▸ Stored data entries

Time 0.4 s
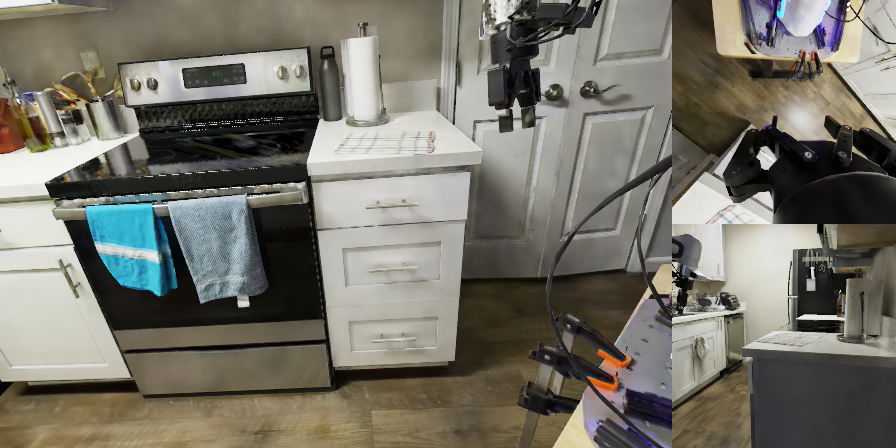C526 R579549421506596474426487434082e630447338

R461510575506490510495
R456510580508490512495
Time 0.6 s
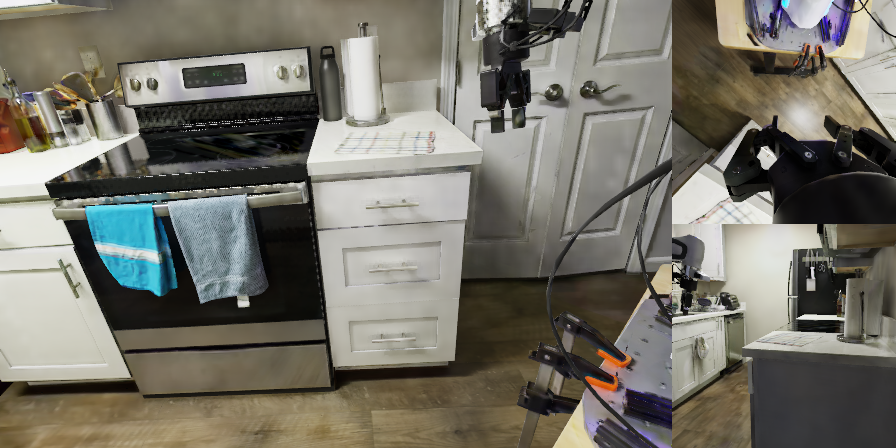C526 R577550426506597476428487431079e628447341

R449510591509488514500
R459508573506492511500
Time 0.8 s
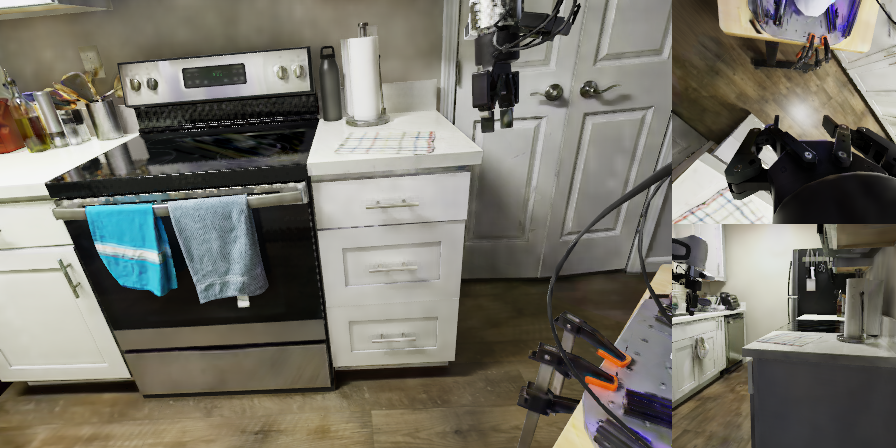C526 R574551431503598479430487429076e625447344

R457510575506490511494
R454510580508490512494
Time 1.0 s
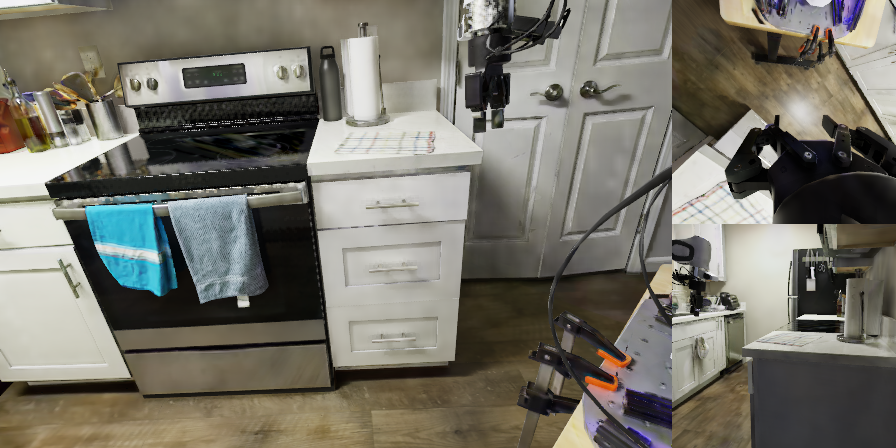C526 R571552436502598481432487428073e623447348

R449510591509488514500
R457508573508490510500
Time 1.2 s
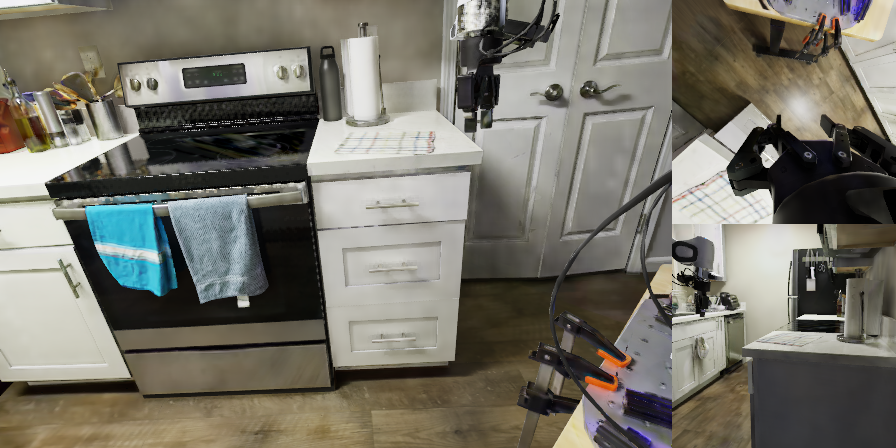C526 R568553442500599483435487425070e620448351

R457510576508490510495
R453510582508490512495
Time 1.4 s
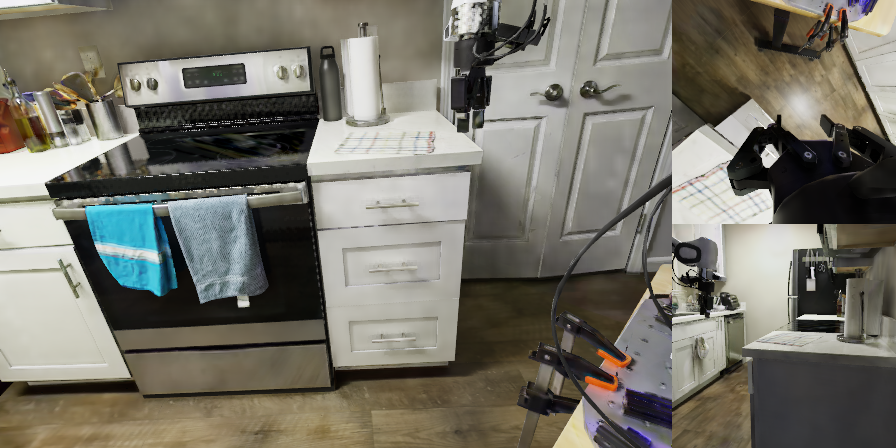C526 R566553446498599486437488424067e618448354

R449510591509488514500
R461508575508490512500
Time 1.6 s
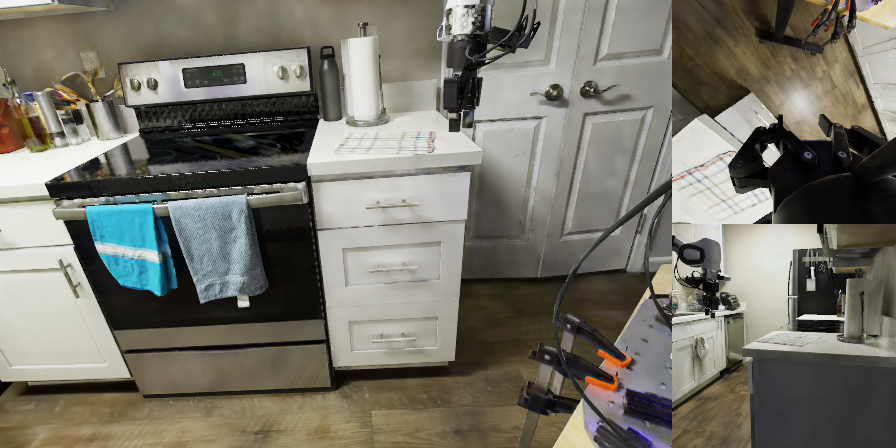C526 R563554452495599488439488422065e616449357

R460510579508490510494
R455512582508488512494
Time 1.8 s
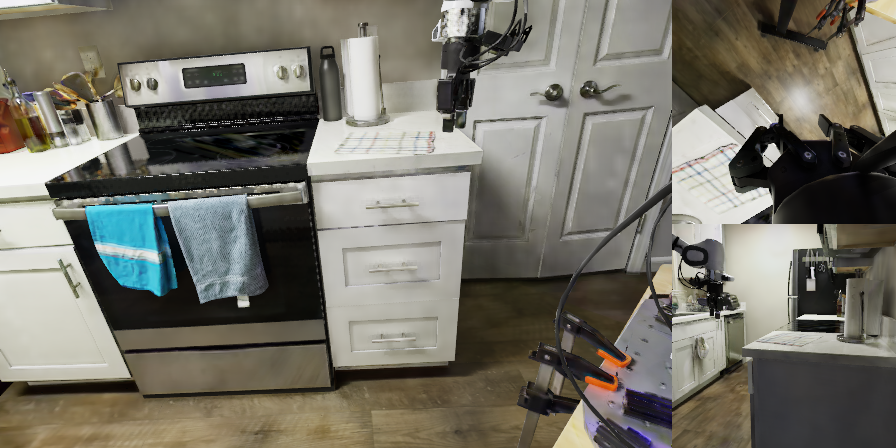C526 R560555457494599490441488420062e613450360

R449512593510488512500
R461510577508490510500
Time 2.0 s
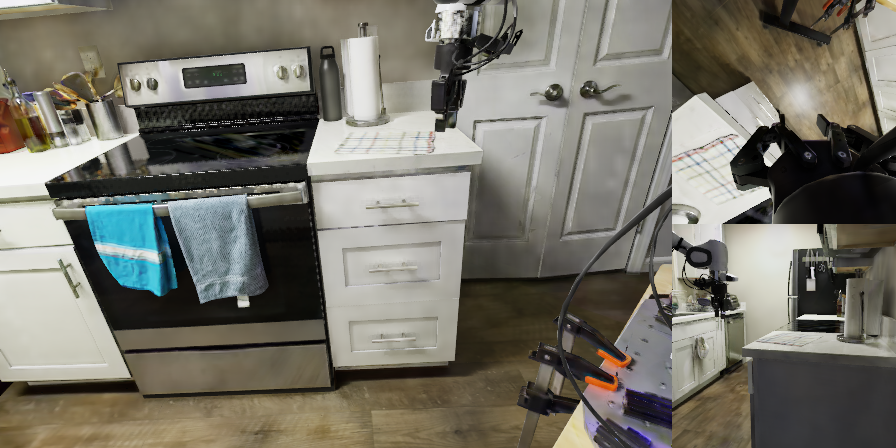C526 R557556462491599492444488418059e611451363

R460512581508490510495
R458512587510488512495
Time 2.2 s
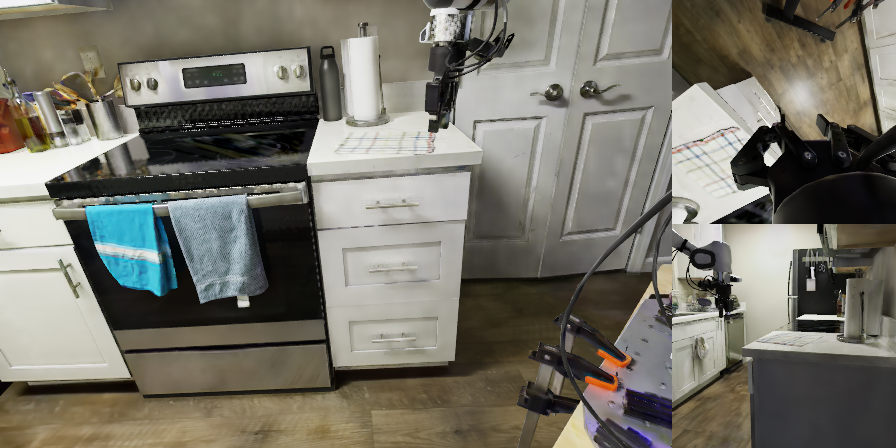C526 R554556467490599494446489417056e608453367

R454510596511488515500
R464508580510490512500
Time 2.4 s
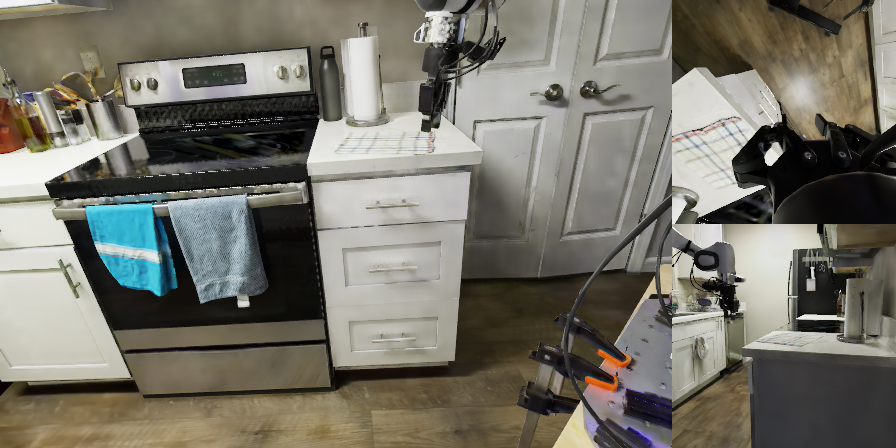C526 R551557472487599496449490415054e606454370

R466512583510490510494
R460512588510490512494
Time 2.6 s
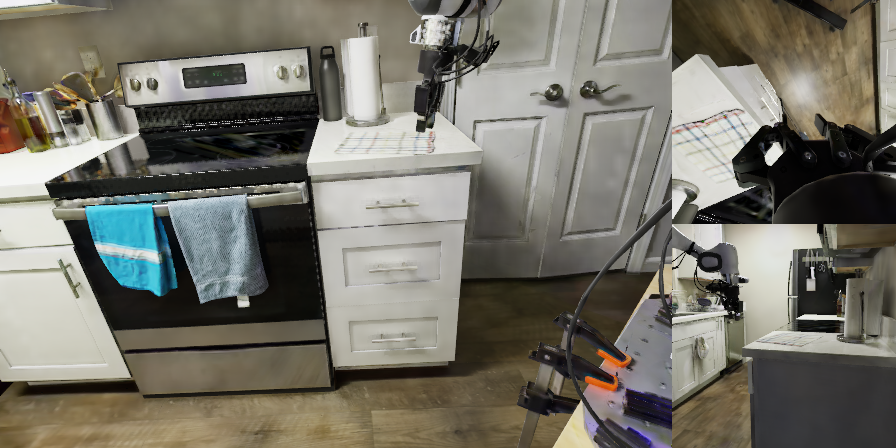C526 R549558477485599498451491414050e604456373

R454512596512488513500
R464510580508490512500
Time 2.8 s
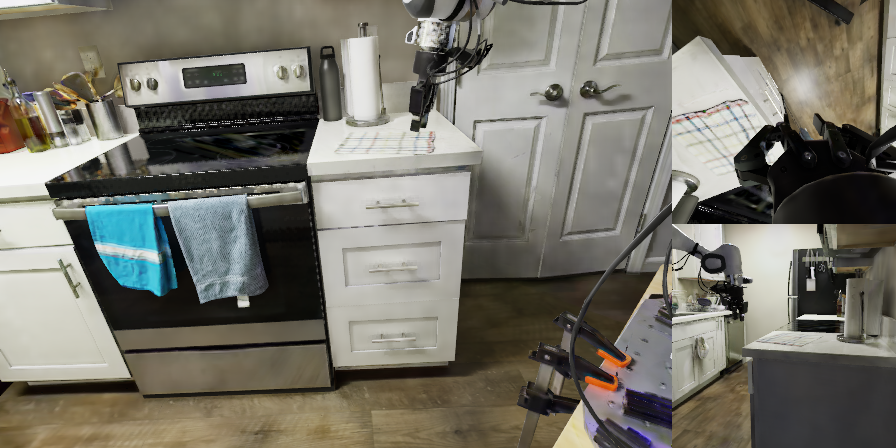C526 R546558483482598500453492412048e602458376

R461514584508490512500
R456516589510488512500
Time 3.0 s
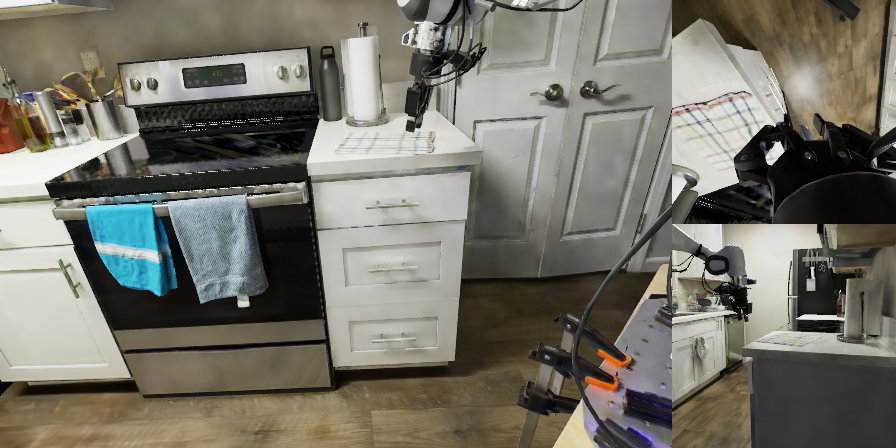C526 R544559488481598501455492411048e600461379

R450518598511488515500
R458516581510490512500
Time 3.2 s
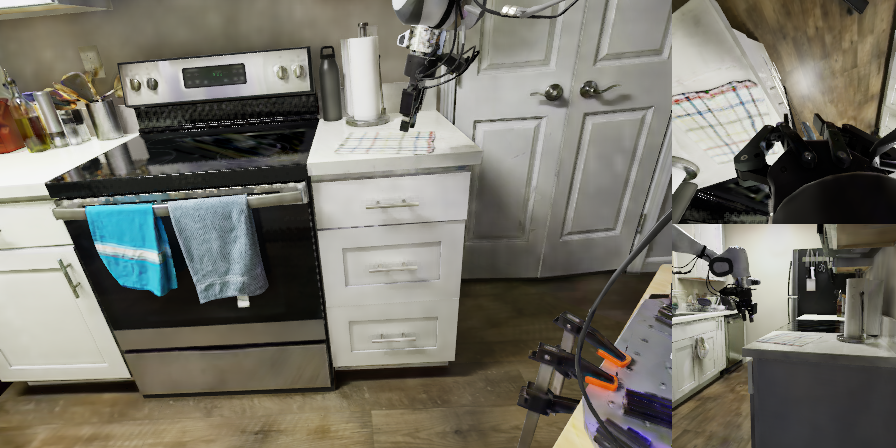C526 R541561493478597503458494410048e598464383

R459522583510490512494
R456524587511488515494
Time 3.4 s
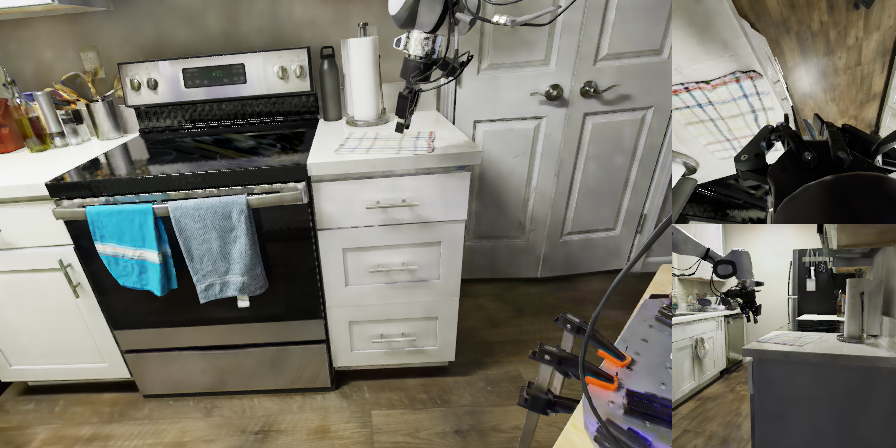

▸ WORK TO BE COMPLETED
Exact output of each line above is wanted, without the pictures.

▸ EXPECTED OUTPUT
Time 0.4 s
C526 R579549421506596474426487434082e630447338

R461510575506490510495
R456510580508490512495
Time 0.6 s
C526 R577550426506597476428487431079e628447341

R449510591509488514500
R459508573506492511500
Time 0.8 s
C526 R574551431503598479430487429076e625447344

R457510575506490511494
R454510580508490512494
Time 1.0 s
C526 R571552436502598481432487428073e623447348

R449510591509488514500
R457508573508490510500
Time 1.2 s
C526 R568553442500599483435487425070e620448351

R457510576508490510495
R453510582508490512495
Time 1.4 s
C526 R566553446498599486437488424067e618448354

R449510591509488514500
R461508575508490512500
Time 1.6 s
C526 R563554452495599488439488422065e616449357

R460510579508490510494
R455512582508488512494
Time 1.8 s
C526 R560555457494599490441488420062e613450360

R449512593510488512500
R461510577508490510500
Time 2.0 s
C526 R557556462491599492444488418059e611451363

R460512581508490510495
R458512587510488512495
Time 2.2 s
C526 R554556467490599494446489417056e608453367

R454510596511488515500
R464508580510490512500
Time 2.4 s
C526 R551557472487599496449490415054e606454370

R466512583510490510494
R460512588510490512494
Time 2.6 s
C526 R549558477485599498451491414050e604456373

R454512596512488513500
R464510580508490512500
Time 2.8 s
C526 R546558483482598500453492412048e602458376

R461514584508490512500
R456516589510488512500
Time 3.0 s
C526 R544559488481598501455492411048e600461379

R450518598511488515500
R458516581510490512500
Time 3.2 s
C526 R541561493478597503458494410048e598464383

R459522583510490512494
R456524587511488515494
Time 3.4 s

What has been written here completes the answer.